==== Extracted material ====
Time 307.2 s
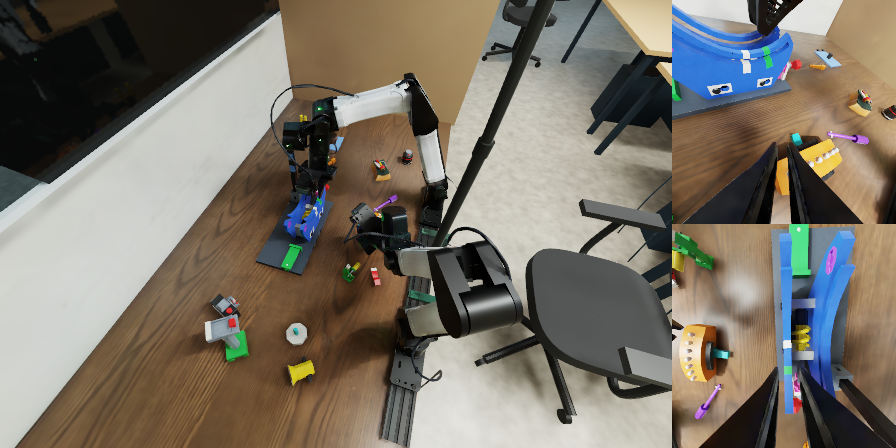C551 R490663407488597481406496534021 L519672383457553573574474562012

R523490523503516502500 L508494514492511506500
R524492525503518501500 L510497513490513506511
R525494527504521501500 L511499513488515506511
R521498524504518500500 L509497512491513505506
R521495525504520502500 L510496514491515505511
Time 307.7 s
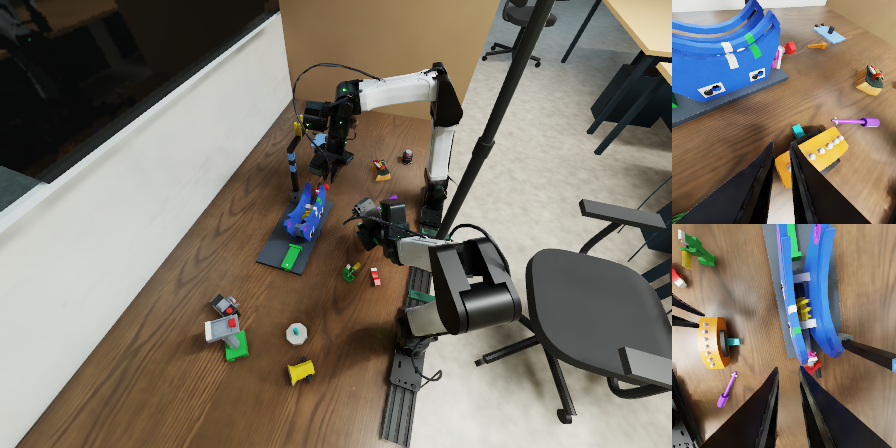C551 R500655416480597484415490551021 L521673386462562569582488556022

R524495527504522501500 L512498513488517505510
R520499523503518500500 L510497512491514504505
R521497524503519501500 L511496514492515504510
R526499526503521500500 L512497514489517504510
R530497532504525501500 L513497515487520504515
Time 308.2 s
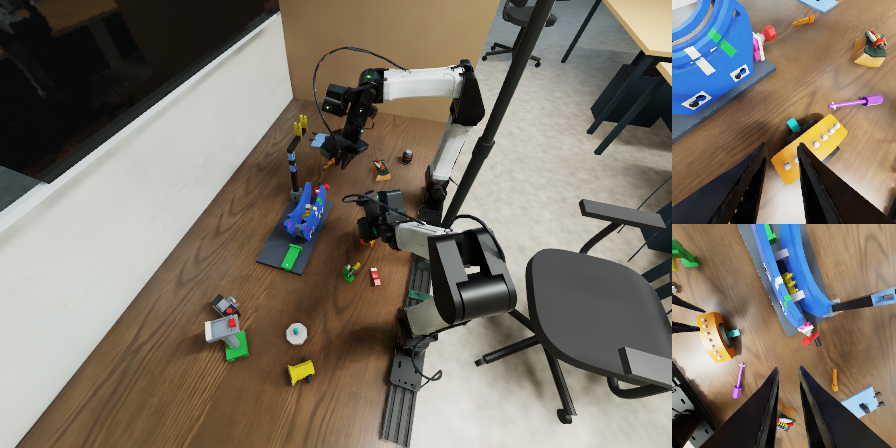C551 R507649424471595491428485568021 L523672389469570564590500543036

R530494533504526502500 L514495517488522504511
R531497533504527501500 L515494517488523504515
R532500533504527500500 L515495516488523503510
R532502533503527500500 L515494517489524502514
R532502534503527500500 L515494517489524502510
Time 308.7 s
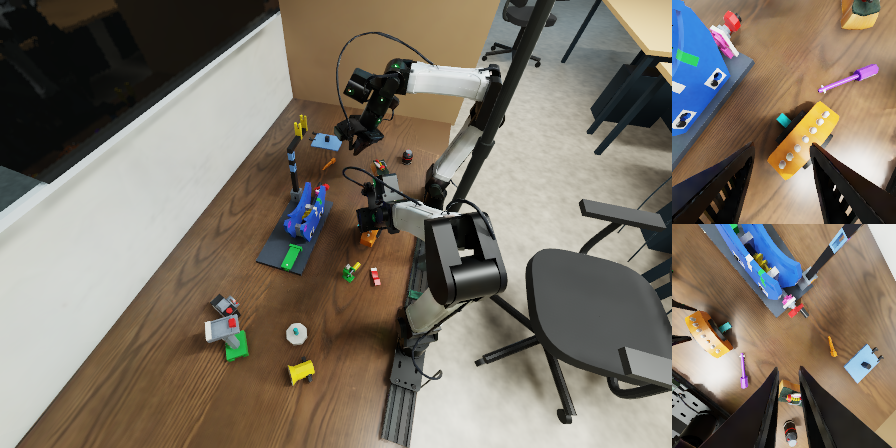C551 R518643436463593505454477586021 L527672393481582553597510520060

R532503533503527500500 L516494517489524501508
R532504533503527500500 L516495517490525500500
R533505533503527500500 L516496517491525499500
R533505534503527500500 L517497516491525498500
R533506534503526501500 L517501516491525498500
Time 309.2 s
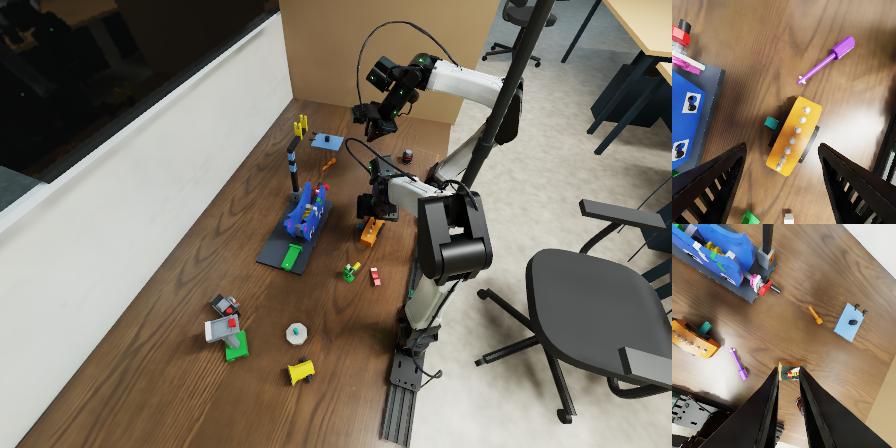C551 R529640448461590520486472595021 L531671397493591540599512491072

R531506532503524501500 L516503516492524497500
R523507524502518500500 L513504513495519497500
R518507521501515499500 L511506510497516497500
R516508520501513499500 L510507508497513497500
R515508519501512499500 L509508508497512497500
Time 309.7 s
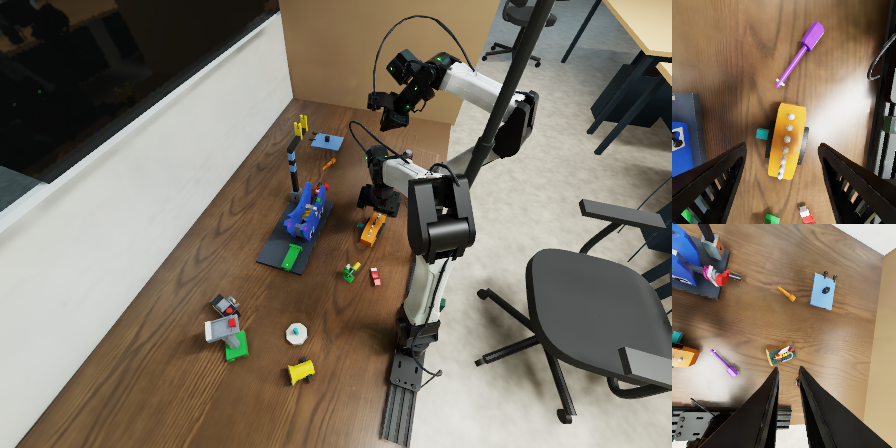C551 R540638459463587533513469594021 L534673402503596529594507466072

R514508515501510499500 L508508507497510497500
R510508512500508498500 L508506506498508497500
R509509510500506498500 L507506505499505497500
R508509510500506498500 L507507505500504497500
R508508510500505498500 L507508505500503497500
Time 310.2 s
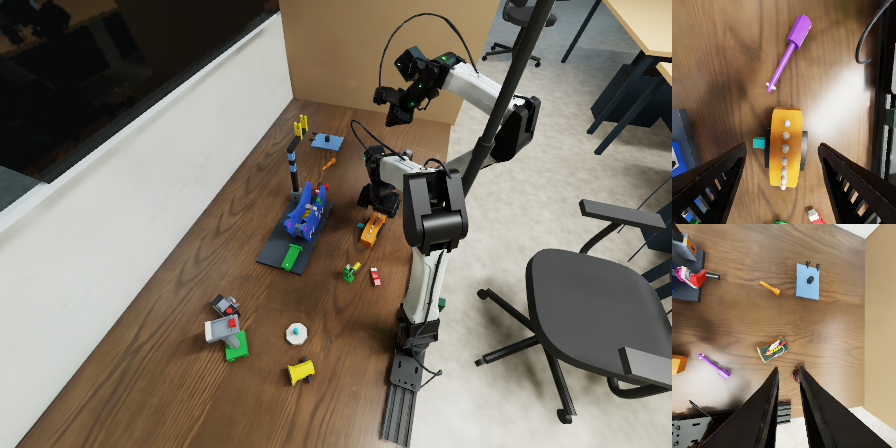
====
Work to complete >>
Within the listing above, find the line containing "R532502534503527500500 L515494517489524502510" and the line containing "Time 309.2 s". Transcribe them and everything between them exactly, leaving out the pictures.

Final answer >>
R532502534503527500500 L515494517489524502510
Time 308.7 s
C551 R518643436463593505454477586021 L527672393481582553597510520060

R532503533503527500500 L516494517489524501508
R532504533503527500500 L516495517490525500500
R533505533503527500500 L516496517491525499500
R533505534503527500500 L517497516491525498500
R533506534503526501500 L517501516491525498500
Time 309.2 s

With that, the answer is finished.